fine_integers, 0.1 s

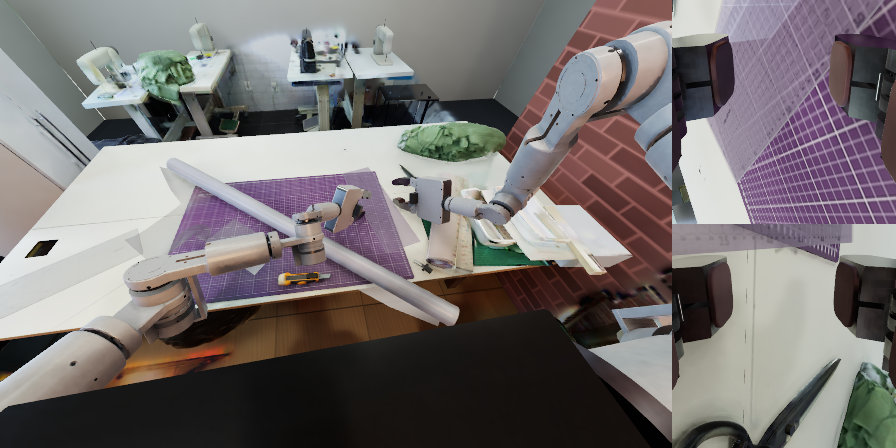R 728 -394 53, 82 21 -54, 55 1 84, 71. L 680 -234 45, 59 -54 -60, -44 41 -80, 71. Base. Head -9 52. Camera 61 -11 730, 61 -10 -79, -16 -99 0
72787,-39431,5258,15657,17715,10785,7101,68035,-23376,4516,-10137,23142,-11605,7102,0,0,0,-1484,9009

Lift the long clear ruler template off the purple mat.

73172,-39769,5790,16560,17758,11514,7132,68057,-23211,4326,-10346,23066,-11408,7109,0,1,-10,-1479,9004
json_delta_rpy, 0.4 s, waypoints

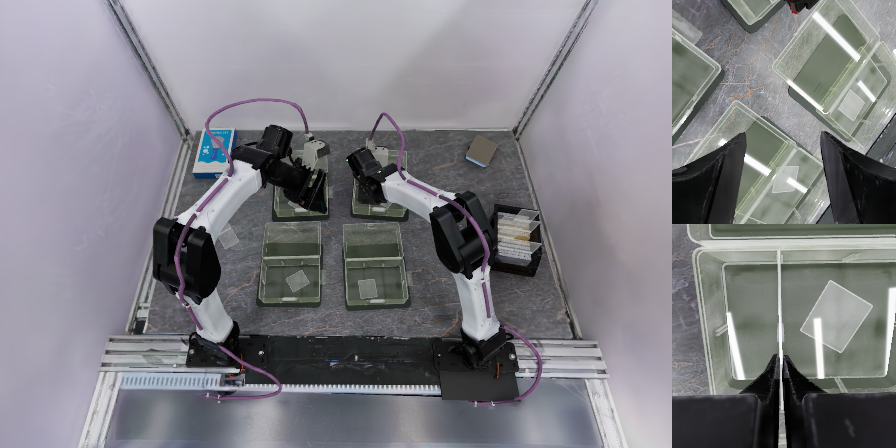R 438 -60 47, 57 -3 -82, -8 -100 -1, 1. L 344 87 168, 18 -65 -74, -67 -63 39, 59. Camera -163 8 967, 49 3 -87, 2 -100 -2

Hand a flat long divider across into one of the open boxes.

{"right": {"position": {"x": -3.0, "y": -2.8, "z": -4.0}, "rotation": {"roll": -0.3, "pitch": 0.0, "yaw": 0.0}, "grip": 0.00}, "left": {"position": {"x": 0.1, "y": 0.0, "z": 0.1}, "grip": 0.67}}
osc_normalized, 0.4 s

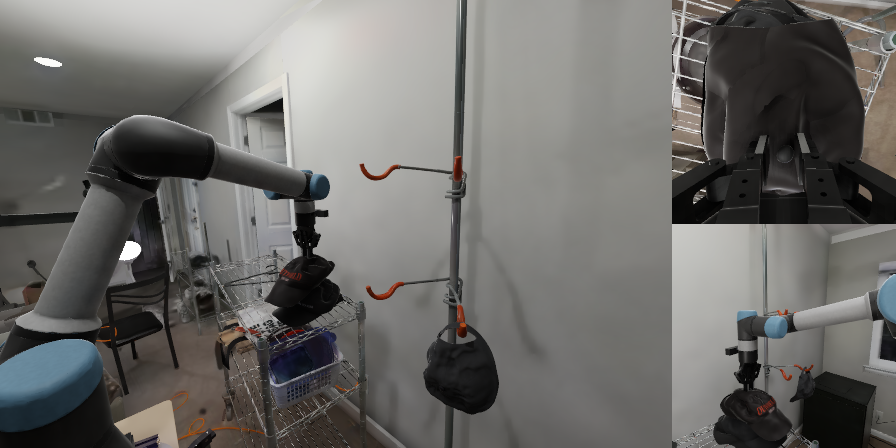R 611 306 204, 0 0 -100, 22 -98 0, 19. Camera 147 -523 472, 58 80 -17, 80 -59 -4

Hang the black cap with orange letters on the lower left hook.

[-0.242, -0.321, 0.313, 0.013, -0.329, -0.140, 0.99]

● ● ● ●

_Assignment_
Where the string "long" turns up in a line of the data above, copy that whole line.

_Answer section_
Lift the long clear ruler template off the purple mat.
Hand a flat long divider across into one of the open boxes.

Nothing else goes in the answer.